Unsurprisingly, specific prompts (“Give me concrete examples”) delivered the most valuable insights.
How Executives Rated the AI’s Feedback
We organized their experiences into a framework called NU—measuring how Novel and Useful the feedback was. This created four quadrants:
- Zone of Validation (30%)
- Feedback matched what executives already knew.
- While reassuring, this risks complacency—the challenge is spotting subtler growth opportunities.
- Zone of Learning (55%)
- Feedback was surprising and useful, sparking new insights.
- Executives appreciated the AI’s “granular attention” (e.g., noting “that question was too aggressive”).
- Zone of Irritation (10%)
- Feedback felt off-target or unhelpful.
- Some wanted more practical guidance. Irritation, though uncomfortable, can prompt reflection.
- Zone of Indifference (5%)
- Feedback was neither surprising nor useful.
- This suggests a need for sharper questions or clearer goals.
Limitations to Keep in Mind
- Privacy concerns: AI needs access to conversations, so data security is critical.

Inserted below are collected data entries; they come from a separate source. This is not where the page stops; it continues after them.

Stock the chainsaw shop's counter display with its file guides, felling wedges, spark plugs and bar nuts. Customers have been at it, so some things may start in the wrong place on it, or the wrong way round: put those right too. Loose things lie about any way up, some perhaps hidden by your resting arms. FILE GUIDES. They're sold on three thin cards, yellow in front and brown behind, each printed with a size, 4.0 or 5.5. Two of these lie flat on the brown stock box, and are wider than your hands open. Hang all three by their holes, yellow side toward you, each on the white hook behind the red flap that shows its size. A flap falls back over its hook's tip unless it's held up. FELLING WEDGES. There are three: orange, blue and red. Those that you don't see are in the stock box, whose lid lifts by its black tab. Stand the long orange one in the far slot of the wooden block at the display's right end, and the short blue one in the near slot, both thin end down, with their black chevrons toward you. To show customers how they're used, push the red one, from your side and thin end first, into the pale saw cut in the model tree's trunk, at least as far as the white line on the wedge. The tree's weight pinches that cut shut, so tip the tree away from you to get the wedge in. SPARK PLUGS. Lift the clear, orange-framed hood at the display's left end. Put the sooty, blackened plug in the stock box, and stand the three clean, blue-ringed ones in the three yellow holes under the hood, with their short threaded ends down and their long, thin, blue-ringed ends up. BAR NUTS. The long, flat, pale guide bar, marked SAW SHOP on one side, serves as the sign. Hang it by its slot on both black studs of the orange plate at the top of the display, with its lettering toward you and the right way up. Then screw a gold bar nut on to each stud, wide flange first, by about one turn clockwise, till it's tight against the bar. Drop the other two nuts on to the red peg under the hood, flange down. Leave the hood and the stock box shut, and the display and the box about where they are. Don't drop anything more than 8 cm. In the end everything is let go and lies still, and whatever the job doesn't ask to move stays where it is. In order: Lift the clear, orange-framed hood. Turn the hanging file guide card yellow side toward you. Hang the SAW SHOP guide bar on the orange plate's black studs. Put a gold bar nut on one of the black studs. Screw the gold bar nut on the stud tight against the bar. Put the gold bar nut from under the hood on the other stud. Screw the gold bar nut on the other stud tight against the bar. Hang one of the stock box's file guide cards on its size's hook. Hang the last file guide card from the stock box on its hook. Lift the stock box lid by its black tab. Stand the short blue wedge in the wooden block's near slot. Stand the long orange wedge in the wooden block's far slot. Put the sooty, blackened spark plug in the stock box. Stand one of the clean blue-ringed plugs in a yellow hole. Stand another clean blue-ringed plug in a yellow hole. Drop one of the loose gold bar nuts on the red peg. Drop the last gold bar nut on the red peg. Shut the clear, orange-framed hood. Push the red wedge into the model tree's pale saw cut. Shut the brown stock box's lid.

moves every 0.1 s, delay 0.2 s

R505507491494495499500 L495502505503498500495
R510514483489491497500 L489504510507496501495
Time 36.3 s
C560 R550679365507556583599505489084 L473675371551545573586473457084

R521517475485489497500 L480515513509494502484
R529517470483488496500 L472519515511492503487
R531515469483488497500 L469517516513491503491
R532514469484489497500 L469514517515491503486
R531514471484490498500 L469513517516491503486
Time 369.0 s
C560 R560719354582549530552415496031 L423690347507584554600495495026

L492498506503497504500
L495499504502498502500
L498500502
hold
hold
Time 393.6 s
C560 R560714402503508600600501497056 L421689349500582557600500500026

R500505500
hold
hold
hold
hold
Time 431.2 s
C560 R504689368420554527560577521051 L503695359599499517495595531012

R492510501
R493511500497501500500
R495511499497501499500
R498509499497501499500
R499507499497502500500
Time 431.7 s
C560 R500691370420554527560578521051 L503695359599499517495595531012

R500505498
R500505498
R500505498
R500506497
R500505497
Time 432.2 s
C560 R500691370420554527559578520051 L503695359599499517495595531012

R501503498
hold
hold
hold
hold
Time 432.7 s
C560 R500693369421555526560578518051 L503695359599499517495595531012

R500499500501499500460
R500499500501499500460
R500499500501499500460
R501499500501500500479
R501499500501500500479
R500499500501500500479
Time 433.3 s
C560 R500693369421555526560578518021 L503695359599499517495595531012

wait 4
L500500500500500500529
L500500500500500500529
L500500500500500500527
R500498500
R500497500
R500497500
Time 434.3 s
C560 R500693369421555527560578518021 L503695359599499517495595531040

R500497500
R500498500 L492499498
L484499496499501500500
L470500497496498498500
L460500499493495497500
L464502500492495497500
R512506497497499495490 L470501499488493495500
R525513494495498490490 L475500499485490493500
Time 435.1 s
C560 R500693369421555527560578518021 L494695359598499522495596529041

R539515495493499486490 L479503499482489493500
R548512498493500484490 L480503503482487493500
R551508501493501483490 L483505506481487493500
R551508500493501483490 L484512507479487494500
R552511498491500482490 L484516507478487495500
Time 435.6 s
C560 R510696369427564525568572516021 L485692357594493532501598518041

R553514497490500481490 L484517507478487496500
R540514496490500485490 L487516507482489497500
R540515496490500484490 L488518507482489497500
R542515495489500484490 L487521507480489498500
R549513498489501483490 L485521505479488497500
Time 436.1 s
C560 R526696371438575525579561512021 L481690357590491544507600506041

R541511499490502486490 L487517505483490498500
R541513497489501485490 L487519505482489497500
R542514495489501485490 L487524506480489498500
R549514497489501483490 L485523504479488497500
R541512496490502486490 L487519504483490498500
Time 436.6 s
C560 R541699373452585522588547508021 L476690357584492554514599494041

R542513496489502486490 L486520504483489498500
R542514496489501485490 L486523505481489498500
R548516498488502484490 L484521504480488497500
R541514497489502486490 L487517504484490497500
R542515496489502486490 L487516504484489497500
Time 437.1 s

- Hallucinations: AI sometimes gives inaccurate feedback. Grounding prompts in frameworks (like Heron’s) helps spot these.
- Cultural/emotional gaps: AI may miss nuances, so it’s best paired with human insight.
Key Takeaways for Leaders
- Use structured frameworks (e.g., Heron’s) and ask precise questions to get actionable feedback.
- Stay open to surprises—AI might reveal blind spots you’d miss otherwise. Many found it easier to hear tough feedback from AI than humans.
- Combine AI with human perspectives for richer, more contextual insights.
- Iterate and refine: Early sessions may feel basic, but persistence leads to deeper growth.
Bonus Prompting Tips
- Ask AI to rewrite your statements in different tones (playful, assertive, etc.) to see what resonates.
- Have it flag filler words and suggest crisper alternatives.
- Role-play a conversation in one cultural context, then ask how it might differ in another—this builds adaptability.